EDMONDO DOBRZANSKI. L’opera, il racconto

Locarno, Pinacoteca comunale Casa Rusca (Piazza S. Antonio)
8 aprile - 12 agosto 2007

Tel. 091 756 31 85 Fax 091 751 98 71
servizi.culturali@locarno.ch

orari: Martedì - domenica 10.00 - 17.00
chiuso il lunedì


Vista l’attenzione riservata dal pubblico alle mostre dedicate ad Edmondo Dobrzanski nel decennale della scomparsa, la Pinacoteca Casa Rusca di Locarno sede della antologica dell’artista (le altre mostre erano ospitate dal Centro culturale e museo Elisarion di Minusio e dalla Fondazione Ignaz Epper di Ascona) ha deciso di prorogare l’apertura dell’ampia rassegna fino al 12 agosto, offrendo così l’occasione di una visita anche ai numerosi frequentatori del Festival del Cinema.


La mostra in Casa Rusca, che ha per titolo Edmondo Dobrzanski.

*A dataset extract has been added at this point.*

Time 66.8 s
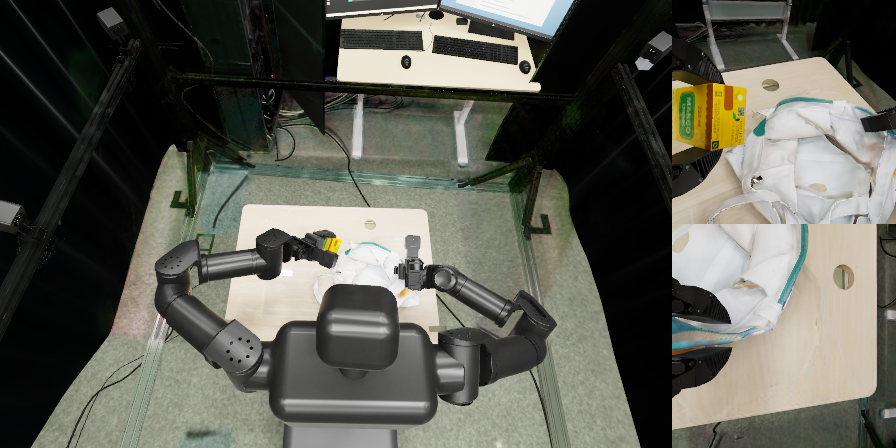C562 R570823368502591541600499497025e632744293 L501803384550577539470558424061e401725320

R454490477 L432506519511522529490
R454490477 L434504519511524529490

L’opera, il racconto, raccoglie circa 200 opere che percorrono l’iter creativo del maestro ticinese dai suoi esordi negli anni Trenta e Quaranta fino agli ultimi grandi quadri sulla condizione umana, toccando, nelle varie sezioni – opere dell’Expo ’64; le matite grasse sul circo, l’eros, il night; gli inediti degli anni Quaranta sugli orrori della guerra e i cicli delle opere sulla guerra; il ciclo sul Viet-Nam; ritratti e figure degli anni Cinquanta e Sessanta; Apocalisse prossima ventura e The Day After ; le nature morte; i paesaggi e il rapporto con la natura – tutti i temi della sua ricerca.
Dobrzanski considerava un sigillo e una identità del secolo in cui ha vissuto e operato - il “secolo breve” - le due grandi guerre mondiali (1914-1918; 1940-1945) che soprattutto l’Europa ha voluto e combattuto: l’ossessione della guerra, la convinzione che la natura umana è violenta e irredimibile, ne caratterizzano infatti tutta l’opera.

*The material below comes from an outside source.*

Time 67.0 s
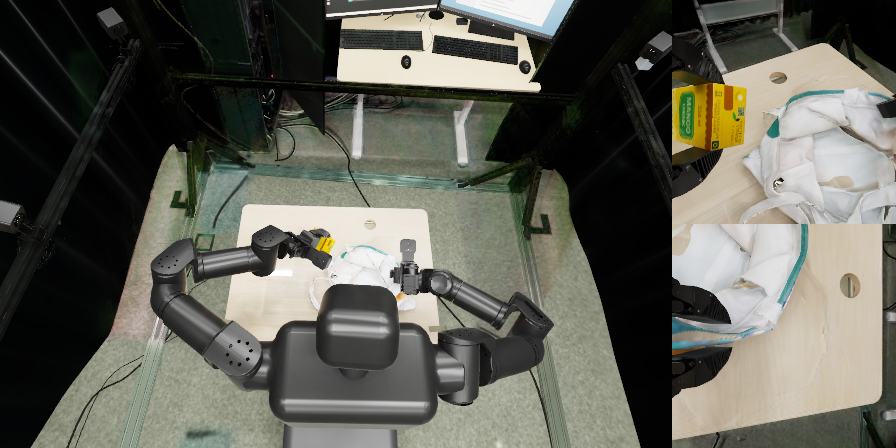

In Casa Rusca, il visitatore percorre con Dobrzanski tutto il XX secolo, dalle prime leggi razziali e i primi profughi degli anni Trenta sino alla bomba atomica su Hiroshima e Nagasaki, sino alle ultime guerre nei Balcani, e cammina tra gli straordinari ritratti di uomini e di donne che Dobrzanski dipinge soprattutto negli anni Cinquanta e Sessanta, quasi a costruire una umanità che si erga a difesa della possibilità di vita ed esistenza della specie.

Straordinarie poi le “pagine di natura” come le chiama l’artista. I paesaggi sul Reno, il fiume di elezione dei lunghi anni passati con la famiglia a Stein am Rhein Diessenhofen; i paesaggi del Ticino e quelli di mare dipinti sia sull’Atlantico alla ricerca dei resti della guerra a metà degli anni Cinquanta, sia a Trieste negli anni Trenta e sempre sull’Adriatico per i lunghi soggiorni.

Di particolare fascino le sale dell’Apocalisse prossima ventura con la grande tela The Day After e la sala che chiude la mostra con la grande tela del Cimitero sul Carso. Là dove sono sepolti, dice Dobrzanski, “i morti di tutte le guerre”.

Disponibile l’importante volume-catalogo (528 pagine, Fr. Sv. 75.-, Euro 50.00) curato, come le mostre, da Piero Del Giudice con il coordinamento di Riccardo Carazzetti.